Avec l’adjonction des poèmes sur la mort de Marie, l’échec ne pèse plus sur le poète qui n’a pu convaincre Marie de le suivre, mais sur Amour dont « la force n’est pas grande » face à la mort qui jouit à présent des beaux yeux de Marie. Dans le vers qui conclut le Second Livre, le poète dit avoir été déçu par trois amis : « Marie, l’amour et le monde ». Or, avouer que l’on a été trompé par l’amour lorsque sa belle n’est plus, n’est-ce pas dire qu’avec Marie s’est éteint l’amour qu’on lui portait ? En effet, Si en cette fin des Amours de Marie le poète semble porter le deuil, c’est plus celui de l’amour que celui de Marie.

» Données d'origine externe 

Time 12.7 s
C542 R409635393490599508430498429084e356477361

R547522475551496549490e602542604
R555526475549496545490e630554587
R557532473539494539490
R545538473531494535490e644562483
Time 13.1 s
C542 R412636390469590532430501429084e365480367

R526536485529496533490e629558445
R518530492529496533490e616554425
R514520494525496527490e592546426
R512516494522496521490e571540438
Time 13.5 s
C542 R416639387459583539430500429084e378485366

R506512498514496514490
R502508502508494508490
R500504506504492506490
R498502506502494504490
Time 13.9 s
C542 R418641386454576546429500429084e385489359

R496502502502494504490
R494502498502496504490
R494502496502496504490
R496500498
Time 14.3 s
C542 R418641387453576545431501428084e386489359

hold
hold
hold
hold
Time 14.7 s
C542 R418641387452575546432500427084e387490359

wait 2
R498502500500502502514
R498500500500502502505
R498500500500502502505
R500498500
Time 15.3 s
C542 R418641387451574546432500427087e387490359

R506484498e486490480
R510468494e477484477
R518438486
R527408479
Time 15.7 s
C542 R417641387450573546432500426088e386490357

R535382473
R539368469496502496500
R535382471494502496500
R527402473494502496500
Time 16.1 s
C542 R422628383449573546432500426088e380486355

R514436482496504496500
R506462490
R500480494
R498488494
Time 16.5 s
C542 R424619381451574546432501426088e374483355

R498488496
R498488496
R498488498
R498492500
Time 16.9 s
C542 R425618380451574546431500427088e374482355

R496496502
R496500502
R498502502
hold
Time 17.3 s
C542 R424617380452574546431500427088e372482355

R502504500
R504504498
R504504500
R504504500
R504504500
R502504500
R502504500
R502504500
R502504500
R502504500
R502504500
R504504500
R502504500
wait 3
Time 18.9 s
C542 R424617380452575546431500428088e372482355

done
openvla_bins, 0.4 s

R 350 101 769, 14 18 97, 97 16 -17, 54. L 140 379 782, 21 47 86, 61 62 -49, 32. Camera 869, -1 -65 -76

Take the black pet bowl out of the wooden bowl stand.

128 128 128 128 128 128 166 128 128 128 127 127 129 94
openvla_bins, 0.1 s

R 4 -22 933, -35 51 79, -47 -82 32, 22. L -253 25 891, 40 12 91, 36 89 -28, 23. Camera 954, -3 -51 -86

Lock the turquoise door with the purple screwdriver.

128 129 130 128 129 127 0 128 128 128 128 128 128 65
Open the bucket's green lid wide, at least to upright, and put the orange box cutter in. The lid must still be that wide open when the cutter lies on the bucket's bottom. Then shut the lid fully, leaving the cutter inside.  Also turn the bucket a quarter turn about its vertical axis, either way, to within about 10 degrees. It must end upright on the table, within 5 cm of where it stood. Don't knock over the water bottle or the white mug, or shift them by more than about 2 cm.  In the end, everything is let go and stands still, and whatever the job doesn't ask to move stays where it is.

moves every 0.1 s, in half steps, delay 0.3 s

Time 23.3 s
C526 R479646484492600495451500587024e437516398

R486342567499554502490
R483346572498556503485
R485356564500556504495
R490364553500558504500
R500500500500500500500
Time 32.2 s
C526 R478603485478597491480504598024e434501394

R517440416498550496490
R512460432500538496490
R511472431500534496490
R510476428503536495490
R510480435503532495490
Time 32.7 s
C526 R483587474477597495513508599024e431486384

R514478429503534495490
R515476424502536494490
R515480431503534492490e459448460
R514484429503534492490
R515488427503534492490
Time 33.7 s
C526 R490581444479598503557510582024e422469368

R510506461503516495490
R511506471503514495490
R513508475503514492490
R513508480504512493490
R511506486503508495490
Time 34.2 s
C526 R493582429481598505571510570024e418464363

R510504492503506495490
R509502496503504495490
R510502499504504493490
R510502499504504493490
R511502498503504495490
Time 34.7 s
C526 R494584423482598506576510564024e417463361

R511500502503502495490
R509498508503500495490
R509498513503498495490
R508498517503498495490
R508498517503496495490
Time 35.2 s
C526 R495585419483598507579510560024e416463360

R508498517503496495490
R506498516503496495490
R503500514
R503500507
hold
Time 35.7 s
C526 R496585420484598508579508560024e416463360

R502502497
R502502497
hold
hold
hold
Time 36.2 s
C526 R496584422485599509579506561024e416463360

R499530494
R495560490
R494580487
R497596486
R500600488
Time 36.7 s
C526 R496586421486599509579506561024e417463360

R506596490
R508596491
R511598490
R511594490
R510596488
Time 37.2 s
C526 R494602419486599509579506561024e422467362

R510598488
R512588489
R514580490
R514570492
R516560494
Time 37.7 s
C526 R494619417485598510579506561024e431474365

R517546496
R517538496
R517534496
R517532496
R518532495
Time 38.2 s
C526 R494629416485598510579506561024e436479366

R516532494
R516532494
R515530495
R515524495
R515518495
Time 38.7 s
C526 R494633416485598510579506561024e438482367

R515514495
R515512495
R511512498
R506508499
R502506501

<quote L’amour n’est rien qu’ardente frénésie,
Qui de fumée emplit la fantaisie
D’erreur, de vent et d’un songe importun,
Car le songer et l’amour, ce n’est qu’un.
(Chant des Serènes).


Dans le second livre des Amours, l’amour est d’abord célébré avec un certain mordant avant de se voir affubler de couleurs plus sombres : Un désespoir où toujours on espère, un espérer où l’on se désespère (Chanson à Olivier de Magny). Finalement, la vanité de l’amour est dénoncée et la force de la mort célébrée. Si les Amours de Marie étaient un récit, ils pourraient se résumer ainsi : un poète, lassé de s’époumoner pour une dame inaccessible (Cassandre) en un style élevé, décide de se tourner vers un objet plus simple sans s’embarrasser de promesses de constance. Petit à petit néanmoins, il s’éprend de la jeune paysanne qui le rejette. Le poète finit par se résigner, sans cesser pour autant de louer sa belle. Puis survient la mort de celle-ci qui conforte le poète dans l’idée que l’amour n’est que « songer », et que la seule force véritable en cette vie, c’est la mort. Cette lecture, sans doute abusive quoique permise par l’organisation du recueil, laisse apercevoir au fil des sonnets et chansons, comme le « roman d’aimer » d’un poète vieillissant.